I foresee this having a massive knock on effect on me, AIBU to take it off before I sleep?

OP posts:
TooMinty · 31/08/2023 17:08

But won't this help you access treatment that you need? Maybe one rubbish night and some crap days afterwards while you recover are worth it in the long term?

Araminta34 · 31/08/2023 17:12

Take it off and ask for a form to complete. You take your own blood pressure twice a day for a week (mornings and evenings) . Then you give the form to the GP. They will take an average reading based on your numbers.
Wearing a 24 hour monitor causes stress anyway, so your blood pressure is likely to be higher than it would normally be.

StarbucksSmarterSister · 31/08/2023 17:19

When I had 24 hour monitoring I ended up taking mine off during the night because at times I felt as though my arm was burning. You can hit the off button to deflate the cuff and then try again a few minutes later. Do what you can and don't worry about it too much. If you can't get enough readings they will ask you to do it twice a day for about 5 days instead.

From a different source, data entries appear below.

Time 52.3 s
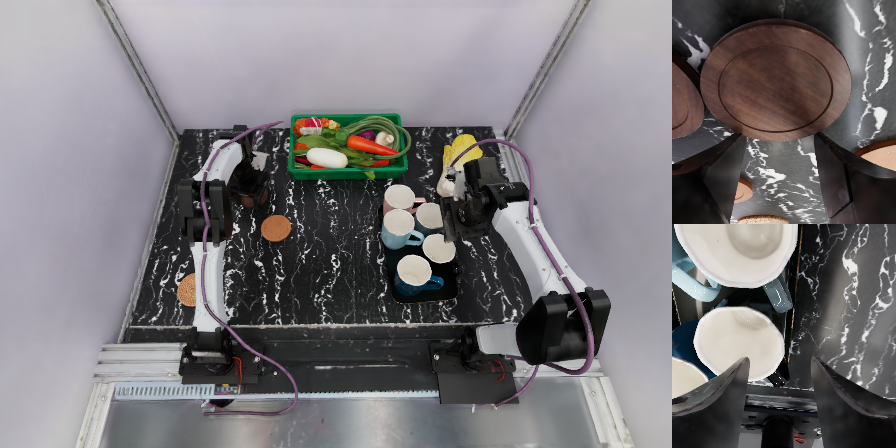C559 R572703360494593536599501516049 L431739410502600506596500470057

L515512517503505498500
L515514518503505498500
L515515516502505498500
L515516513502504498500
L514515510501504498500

VeryGoodVeryNice · 31/08/2023 20:21

I took it off, phoned NHS 111 to ask if I should switch the machine off or leave it on (didn’t want it to lose the data it had!). The pharmacist was a bit pissy with me about it but he got the readings that it managed to take and will send those through to the doctors. He said they may come back to him and say I need to do the whole 24 hours but I literally can’t. I don’t think the nighttime readings would really help anyway as my arm suddenly being gripped when I’m asleep would send me into instant panic due to what I’ve been through and an ongoing fear of a certain person, so I would imagine they’d be through the roof.

All the readings taken were very high (all either stage 2 or crisis) but didn’t hear anything from the docs today, which doesn’t surprise me as they’re not exactly on the ball at my surgery usually.